Most of the time, I feel like I am strong too. Like I can handle anything on my own and I don't need anyone's help. But now...I feel drained. Totally and completely. There are so many things I'd like to work on like: my business, my home, my horse, my life...but I'm just tired. Too tired. I'm usually super independent, driven, social, and for the most part, happy...or at least as happy as I know to be.
But slowly...the drama in my life has begun to weigh me down. And I'll admit I'm not helping matters. I've been avoiding alot of things I should be doing to take care of myself. I've lost touch within myself. I stopped going to therapy, one cancelled appointment because I was exhausted over my grandmother ending up in the hospital and bam, I go AWOL. I guess I feel as if I've got a huge warehouse worth of traumatic crap in my past, and in therapy I'm supposed to open each box, deal with the past, and then put it away so that it doesn't take away from my present after it's been properly "handled". But every time I turn around I feel like someone is dying on me adding only more boxes to the warehouse making it seem impossible to sift through in one lifetime. I feel like something major is always infecting my life. My sanity even... I haven't been calling my best friend because I don't want to cry or sound like a broken record about my life being the shit storm that it seems to be. I've not even mentioned that I, myself, am going to need surgery. 2 in fact, that total will leave me rehabbing my legs for a year.

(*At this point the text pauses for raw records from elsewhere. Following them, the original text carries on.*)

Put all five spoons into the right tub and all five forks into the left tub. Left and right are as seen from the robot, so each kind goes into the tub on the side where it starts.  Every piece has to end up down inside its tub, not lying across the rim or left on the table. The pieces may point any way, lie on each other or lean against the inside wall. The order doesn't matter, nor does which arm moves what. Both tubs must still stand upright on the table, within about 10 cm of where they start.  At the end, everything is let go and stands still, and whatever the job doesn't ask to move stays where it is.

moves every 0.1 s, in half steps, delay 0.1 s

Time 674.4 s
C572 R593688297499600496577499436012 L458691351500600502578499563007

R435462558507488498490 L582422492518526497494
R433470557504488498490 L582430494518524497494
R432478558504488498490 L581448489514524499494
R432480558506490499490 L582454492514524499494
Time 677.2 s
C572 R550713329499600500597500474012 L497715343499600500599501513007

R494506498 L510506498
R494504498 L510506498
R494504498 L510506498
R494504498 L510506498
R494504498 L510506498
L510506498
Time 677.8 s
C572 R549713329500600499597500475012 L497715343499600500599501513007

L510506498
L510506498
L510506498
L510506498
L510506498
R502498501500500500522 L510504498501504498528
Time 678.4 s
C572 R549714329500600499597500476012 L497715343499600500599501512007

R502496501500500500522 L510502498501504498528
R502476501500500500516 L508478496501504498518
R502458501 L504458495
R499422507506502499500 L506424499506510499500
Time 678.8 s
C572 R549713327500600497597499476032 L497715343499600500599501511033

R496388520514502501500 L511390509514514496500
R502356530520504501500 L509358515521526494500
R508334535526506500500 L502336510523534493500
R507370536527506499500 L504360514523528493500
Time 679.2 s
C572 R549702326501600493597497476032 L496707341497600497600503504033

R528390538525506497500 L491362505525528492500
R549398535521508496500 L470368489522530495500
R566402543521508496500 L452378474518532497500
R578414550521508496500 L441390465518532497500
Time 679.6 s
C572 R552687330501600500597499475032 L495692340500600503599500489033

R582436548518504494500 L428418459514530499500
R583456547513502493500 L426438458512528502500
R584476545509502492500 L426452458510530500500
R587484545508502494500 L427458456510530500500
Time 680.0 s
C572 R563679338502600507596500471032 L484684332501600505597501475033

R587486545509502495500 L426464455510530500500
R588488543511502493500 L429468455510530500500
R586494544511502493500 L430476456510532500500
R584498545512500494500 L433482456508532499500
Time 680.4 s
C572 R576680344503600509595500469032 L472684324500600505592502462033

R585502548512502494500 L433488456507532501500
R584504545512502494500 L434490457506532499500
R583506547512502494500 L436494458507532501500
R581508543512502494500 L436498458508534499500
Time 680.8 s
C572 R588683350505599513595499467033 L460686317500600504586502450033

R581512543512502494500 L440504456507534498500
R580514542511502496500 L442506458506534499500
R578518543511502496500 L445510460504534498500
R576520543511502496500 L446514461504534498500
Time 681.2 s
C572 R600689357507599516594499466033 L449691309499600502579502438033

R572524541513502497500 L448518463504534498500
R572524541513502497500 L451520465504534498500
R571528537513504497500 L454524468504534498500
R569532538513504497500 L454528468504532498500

An entire year of my life will be spent with surgeries and recovery. Just as years ago when I injured my back, years, and I do mean years, were taken from me. My dreams to continue my career at Julliard were not just put on hold but abolished. I feel like I'm swirling around in an ocean and every time I stand up to get my footing another wave crashed down on me tearing me from the safety of the shore and drowning me.
I'm sure that there are plenty of people that have it worse than me. But just typing out a small portion of what's been going on in my life leaves me feeling like I need a nap and a hug. How pathetic is that? I guess I don't even know where to start turning things around let alone how.
Maybe the answers will come to me in my dreams....maybe the alters will have ideas....I'm open to anything at this point.